Donewithchristmas Sun 03-Jan-16 15:45:48

Like Iamlove it would all depend on her age, relationship she has with her father and also the relationship she has with your boyfriend.
Would she be happy to move in with him?
I think it would be unfair for your DD to lose time with her DF so you would need stick to the current arrangement.

Goingtobeawesome Sun 03-Jan-16 15:49:00

How secure is the relationship with your boyfriend? I think moving because you want to be with him is understandable but you need to put your child's right to see her father before your desire to live with your boyfriend.

OnlySmarties Sun 03-Jan-16 16:06:23

Dd is 7, her dad chooses to only have her every other Sunday and has despite offers has never had her more nor taken her on holiday/away.
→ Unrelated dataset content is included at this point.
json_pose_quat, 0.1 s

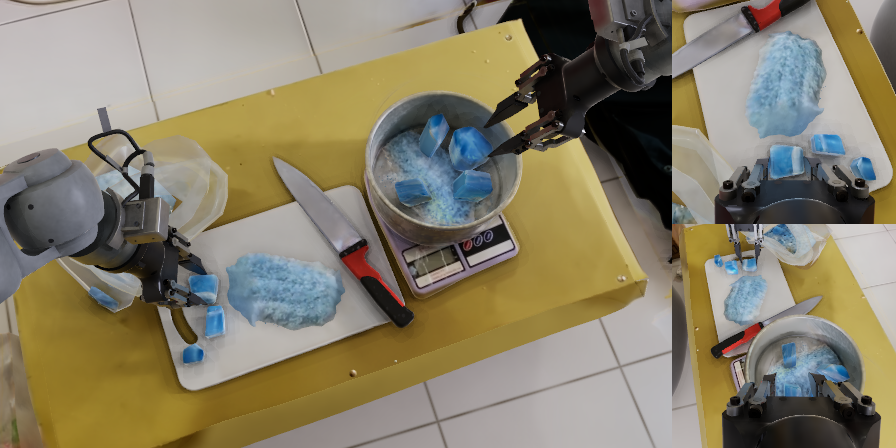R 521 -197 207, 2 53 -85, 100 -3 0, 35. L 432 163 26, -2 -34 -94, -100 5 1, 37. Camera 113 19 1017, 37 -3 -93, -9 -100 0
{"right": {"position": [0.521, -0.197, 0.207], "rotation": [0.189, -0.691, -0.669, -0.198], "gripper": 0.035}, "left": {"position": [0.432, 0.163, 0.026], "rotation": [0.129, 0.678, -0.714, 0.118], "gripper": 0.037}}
He's an alright guy, is now married and expecting a baby in June, which is just bad timing and isnt related to my want to move.
You're right though, my boyfriend is building the house whatever, but it would not be endgame if I decided to not move. He currently already lives there but travels a lot with work, so we see him at least every other week. My daughter loves my boyfriend and they get on realy well in a stepfatherly way. She enjoys going there.
Goingtobeawesome is right though, and that is my worry, that I'm actually making a move which may impact her relationship with her dad. I will try and keep it as easy as possible for her to maintain it, however hes not going to see it that way. Her dad only sees her for 26 days a year.

Morganly Sun 03-Jan-16 17:22:13

I lean towards no though I completely understand your dilemma. I just think if you move, especially just as he's about to have another child, the already fragile relationship between the two of them will be even more damaged, perhaps irreparably.

Balders74 Sun 03-Jan-16 18:25:46

I am going to go against the grain and say that you should go. Your DD's father doesn't seem that interested in his DD if he only sees her 26 days a year. Why on earth are you putting your life on hold for him?

It's not like he will never see her again, you are willing to drive quite a way to ensure that he still sees her and there is nothing stopping him coming to see her.

From the sound of it the move won't impact your DD, she has friends in that area and likes your boyfriend.

You need a life as well and that will make your DD happy as well.